A misfit passion connects immediately, but the character development behind it happens gradually, without one’s realizing it. The journey into an unknown misfit world starts alone, demanding a certain strength of character. Go play Little League, Pop Warner, join the Girl Scouts or various other traditional youth activities in which a parent walks you up to the registration table, where they line up with other parents, sign official paperwork, pay a fee, receive a uniform, which automatically makes you a member of the team, perhaps even necessitating name patches or random numbers on the back in order to tell players apart. It’s not uncommon for multiple generations to have cycled through the same organization and same procedure.

Complete the process and you are officially on a team. Well, as long as you follow their rules. This is a “normal” activity, and traditionalists understand the expected ways to react when playing, spectating, coaching, or practicing. If not, there is a community of controllers around to correct you.

By contrast, fringe subcultures operate in a more cryptic and chaotic manner. There are scant parentally assisted ways for a newcomer to enter an esoteric subculture and automatically “get on the team.” Underground cultures exist outside mainstream radars, which can render entrance points virtually invisible to the more traditional.

There is a reason for the descriptive label of underground cultures and subcultures. They are hidden from conventional daylight. Skating was declared illegal in many cities, so “skate rats” scurried around in the shadows to avoid being busted. Alternative culture stores and venues are usually located in out-of-the-way areas. Low-rent underground clubs like CBGB and Cuckoo’s Nest were created to host the punk and New Wave music that established, “successful” clubs ignored with prejudice. Basements became de facto headquarters for D&D campaigns. Nirvana’s Kurt Cobain chose the word “subversive” to describe Mark’s band DEVO for a specific reason.

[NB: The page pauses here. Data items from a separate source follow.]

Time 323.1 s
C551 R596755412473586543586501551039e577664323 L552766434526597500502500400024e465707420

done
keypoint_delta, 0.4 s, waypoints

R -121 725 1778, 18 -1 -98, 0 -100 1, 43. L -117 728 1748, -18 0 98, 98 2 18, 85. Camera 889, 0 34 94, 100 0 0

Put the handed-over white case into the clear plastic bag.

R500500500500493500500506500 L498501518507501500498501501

This “underground” aspect of misfit activities forces you to go on a search once again, but this time with a specific mission in mind. For most of us, this search is the first time we’ve had to figure out how to make life happen completely on our own. “I told my parents that I wanted a skateboard,” Shepard says. “Their only association with skateboarding was through my dad’s head nurse, whose son had dropped out of high school, was doing a lot of drugs, had a mohawk, and was skateboarding. So they tried to keep me from skating by saying I had to pay for half of a new board. I was fourteen years old and had to raise half the $120, so I mowed lawns and babysat and earned that sixty bucks and then they had to fulfill their side of the bargain.”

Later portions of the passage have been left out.